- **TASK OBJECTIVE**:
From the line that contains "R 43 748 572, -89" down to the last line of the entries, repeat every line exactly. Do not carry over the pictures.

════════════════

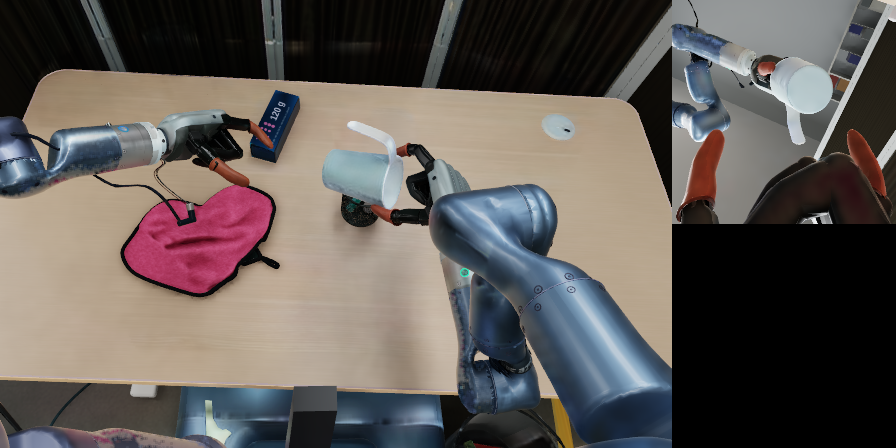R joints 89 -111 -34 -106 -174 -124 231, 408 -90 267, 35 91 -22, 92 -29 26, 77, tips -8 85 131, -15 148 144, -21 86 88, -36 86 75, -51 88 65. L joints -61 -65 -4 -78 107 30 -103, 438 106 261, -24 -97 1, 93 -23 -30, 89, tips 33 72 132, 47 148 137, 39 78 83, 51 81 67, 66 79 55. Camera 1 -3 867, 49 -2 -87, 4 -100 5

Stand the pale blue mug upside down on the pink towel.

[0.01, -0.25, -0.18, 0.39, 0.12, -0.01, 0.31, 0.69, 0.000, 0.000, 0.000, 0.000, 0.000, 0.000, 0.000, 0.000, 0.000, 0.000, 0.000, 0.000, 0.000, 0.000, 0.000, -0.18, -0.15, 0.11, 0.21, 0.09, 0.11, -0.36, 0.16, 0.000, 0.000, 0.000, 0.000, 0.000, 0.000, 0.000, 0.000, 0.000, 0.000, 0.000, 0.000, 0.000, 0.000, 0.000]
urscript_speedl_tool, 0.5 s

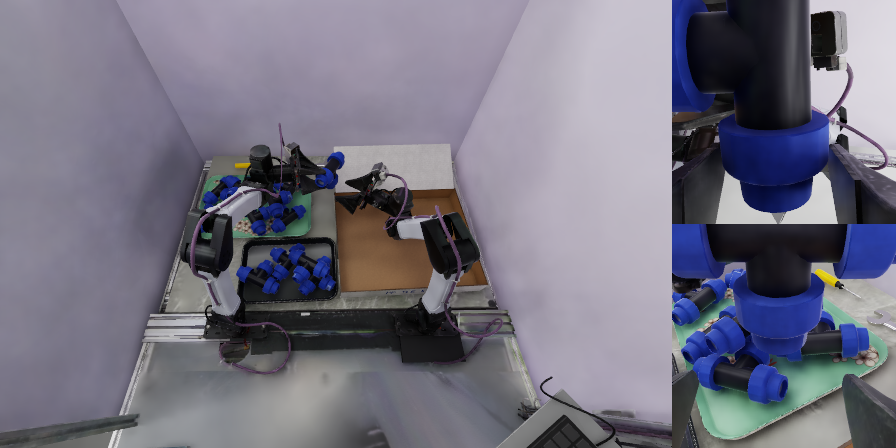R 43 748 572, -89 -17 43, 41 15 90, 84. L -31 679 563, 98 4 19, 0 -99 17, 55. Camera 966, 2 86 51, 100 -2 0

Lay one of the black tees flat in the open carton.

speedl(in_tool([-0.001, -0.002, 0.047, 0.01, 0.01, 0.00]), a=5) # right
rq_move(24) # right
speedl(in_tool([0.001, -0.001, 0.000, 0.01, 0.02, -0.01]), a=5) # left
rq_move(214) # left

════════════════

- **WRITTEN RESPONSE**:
R 43 748 572, -89 -17 43, 41 15 90, 84. L -31 679 563, 98 4 19, 0 -99 17, 55. Camera 966, 2 86 51, 100 -2 0

Lay one of the black tees flat in the open carton.

speedl(in_tool([-0.001, -0.002, 0.047, 0.01, 0.01, 0.00]), a=5) # right
rq_move(24) # right
speedl(in_tool([0.001, -0.001, 0.000, 0.01, 0.02, -0.01]), a=5) # left
rq_move(214) # left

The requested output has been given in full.